Machine Learning in Communication Systems and Networks

1. Introduction

The landscape of communication environments is undergoing a revolutionary transformation, driven by the relentless evolution of technology and the growing demands of an interconnected world. The proliferation of mobile devices, the rise of IoT applications, and the deployment of 5G networks have ushered in an era where communication environments are not only increasingly complex but also highly dynamic.

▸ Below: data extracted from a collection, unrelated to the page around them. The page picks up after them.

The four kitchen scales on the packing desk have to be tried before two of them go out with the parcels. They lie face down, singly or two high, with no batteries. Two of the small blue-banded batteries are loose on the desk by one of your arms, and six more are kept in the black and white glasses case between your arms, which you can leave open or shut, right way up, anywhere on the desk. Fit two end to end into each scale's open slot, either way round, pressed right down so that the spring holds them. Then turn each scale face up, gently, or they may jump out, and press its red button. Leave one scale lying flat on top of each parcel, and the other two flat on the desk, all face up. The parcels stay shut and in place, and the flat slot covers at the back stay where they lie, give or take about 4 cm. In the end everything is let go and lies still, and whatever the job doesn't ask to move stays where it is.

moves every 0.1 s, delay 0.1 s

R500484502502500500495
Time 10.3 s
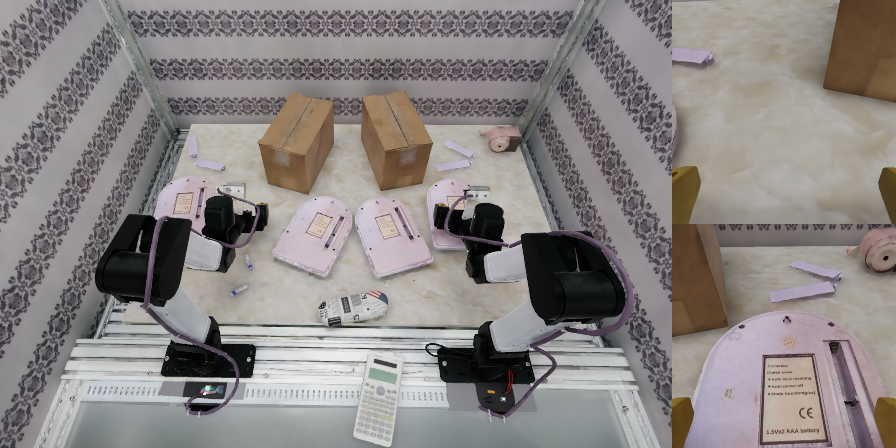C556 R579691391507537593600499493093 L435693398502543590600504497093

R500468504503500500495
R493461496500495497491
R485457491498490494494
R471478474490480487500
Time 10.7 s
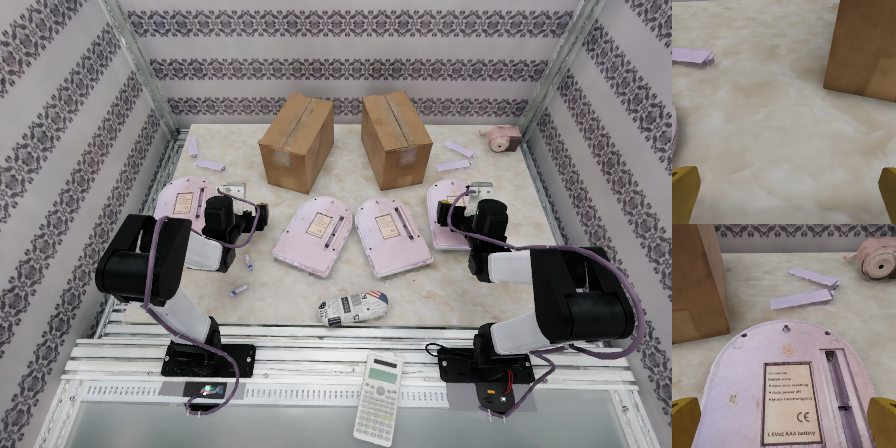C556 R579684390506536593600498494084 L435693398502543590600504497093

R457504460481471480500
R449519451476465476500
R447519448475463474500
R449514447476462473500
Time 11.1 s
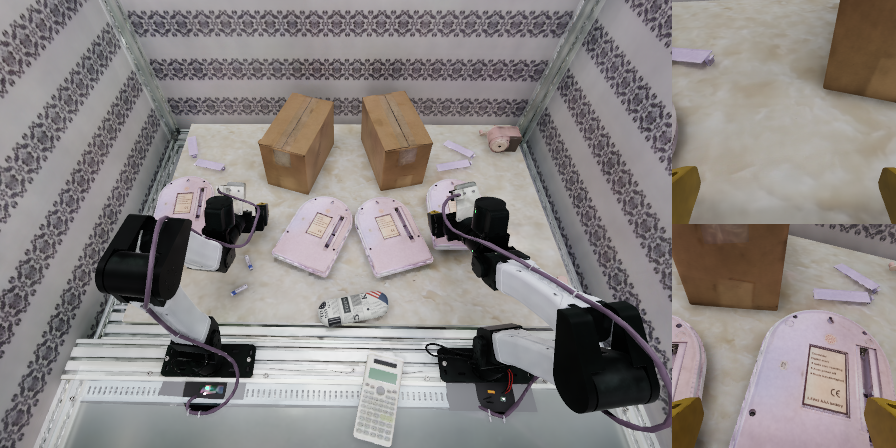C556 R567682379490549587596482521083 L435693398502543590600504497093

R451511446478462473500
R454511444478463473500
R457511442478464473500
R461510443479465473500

With the capability of 5G networks to support various forms of vertical integration, the landscape is poised for diverse applications and enhanced connectivity across industries [1]. Furthermore, even for 6G networks, the provision of ubiquitous and 3D coverage in the form of an integrated space–air–ground–sea network is envisioned [2]. In this rapidly evolving technological ecosystem, the need for intelligent solutions to adaptively manage the intricacies of communication systems is more pressing than ever [3]. As we stand on the cusp of these transformative changes, the integration of machine learning techniques emerges as a pivotal catalyst poised to revolutionize the way we address challenges and harness opportunities in communication systems and networks [4].

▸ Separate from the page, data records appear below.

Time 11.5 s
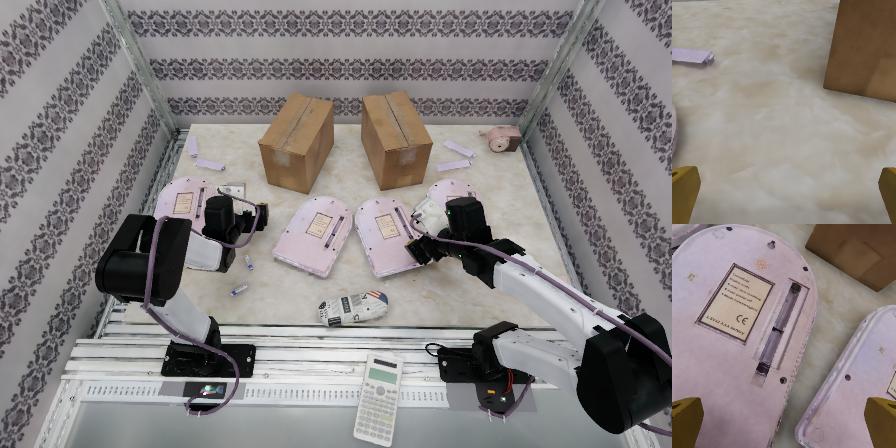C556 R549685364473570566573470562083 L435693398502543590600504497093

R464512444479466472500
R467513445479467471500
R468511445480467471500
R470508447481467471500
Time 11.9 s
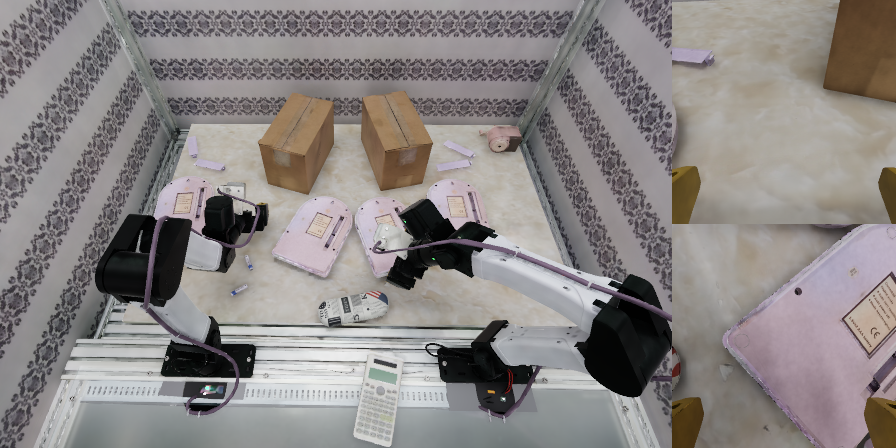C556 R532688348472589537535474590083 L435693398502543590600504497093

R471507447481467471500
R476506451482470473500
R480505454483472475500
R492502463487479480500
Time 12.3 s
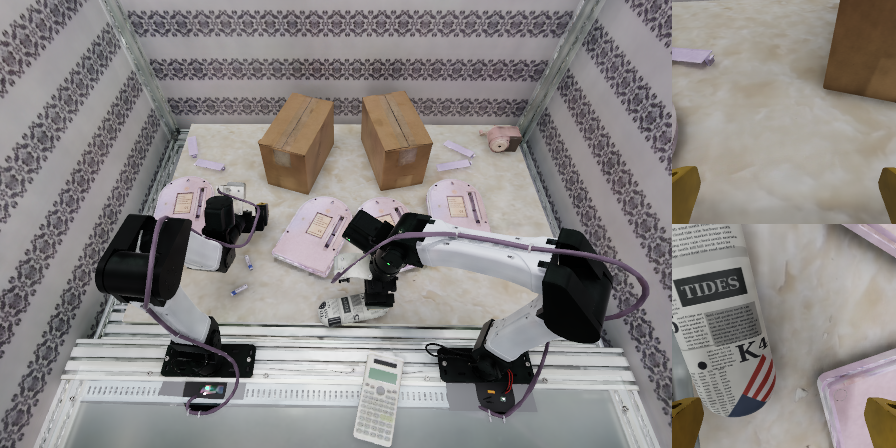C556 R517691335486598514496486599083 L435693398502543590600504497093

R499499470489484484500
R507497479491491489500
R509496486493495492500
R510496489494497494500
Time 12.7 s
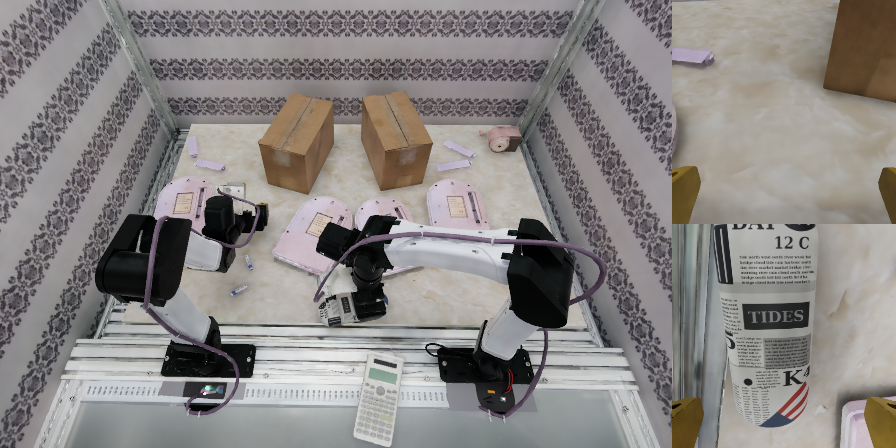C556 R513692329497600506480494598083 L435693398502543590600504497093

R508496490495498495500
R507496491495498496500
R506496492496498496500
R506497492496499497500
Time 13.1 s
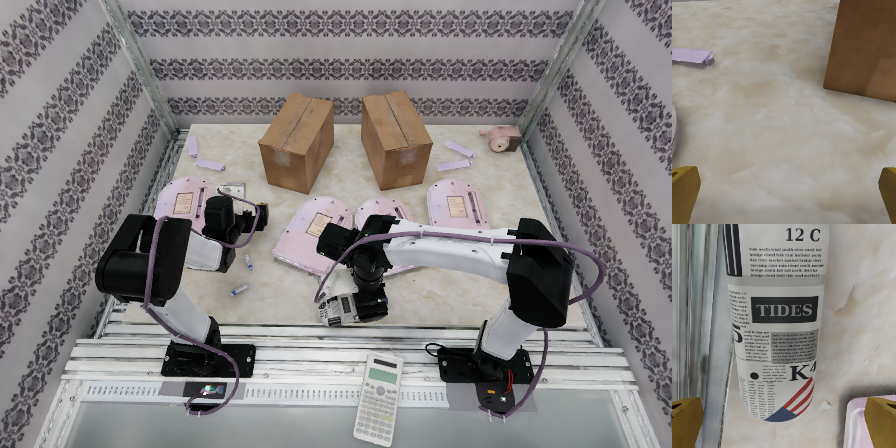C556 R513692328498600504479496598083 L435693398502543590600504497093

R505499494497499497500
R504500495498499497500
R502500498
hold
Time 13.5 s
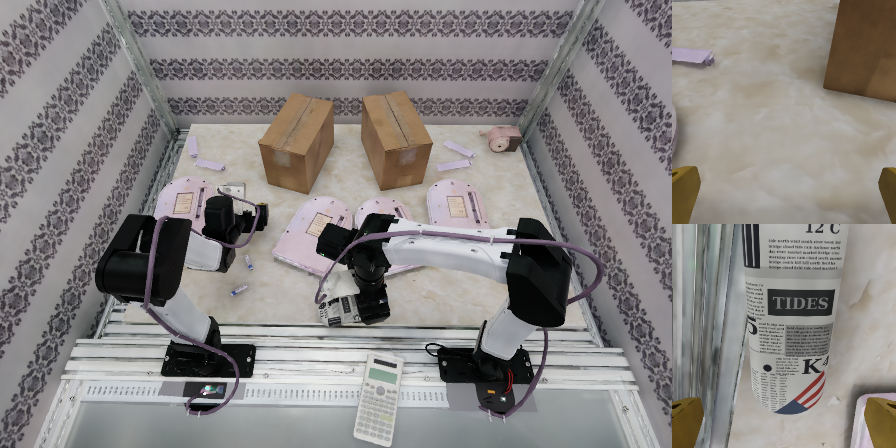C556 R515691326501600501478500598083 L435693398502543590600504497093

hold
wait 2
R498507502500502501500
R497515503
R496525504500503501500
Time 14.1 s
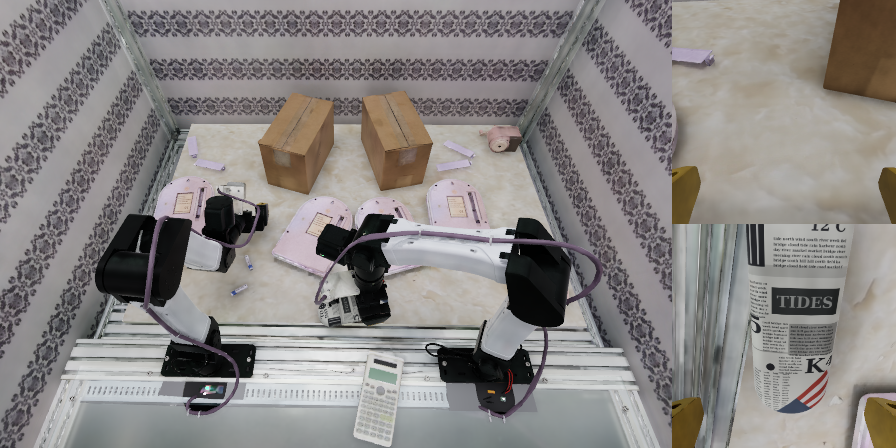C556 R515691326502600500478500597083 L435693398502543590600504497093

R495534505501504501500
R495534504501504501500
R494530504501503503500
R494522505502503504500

Traditionally, communication systems heavily relied on model-based approaches, wherein various components were meticulously modeled based on data analysis or measurement data. While these model-based approaches have been successful, they face challenges in accurately modeling dynamic and complex communication environments [5]. Machine learning (ML), capable of extracting characteristics and identifying hidden relationships, becomes a powerful tool in scenarios where traditional designs may falter due to model mismatches [6]. Moreover, the data-driven essence of ML enables inference about network traffic, service requirements, user behavior, and dynamic channels, leading to improved resource provisioning and network operation [3]. ML, with its real-time adaptability and ability to extract insights from vast datasets, promises to reshape communication. The increasing volume and diversity of data in dynamic communication systems demand innovative approaches for efficient operation and optimal performance. From predicting environmental or system status changes to optimizing resource allocation and addressing security threats [7], ML spans applications like intelligent traffic management [8] and automatic reconfiguration in communication infrastructure [9,10].

In this editorial, we explore the intersection of ML and communication, unraveling how these technologies synergize to meet current challenges and leverage opportunities in our highly connected world. In the subsequent section, we provide concise summaries of key points covered in the twenty articles collected in this Special Issue.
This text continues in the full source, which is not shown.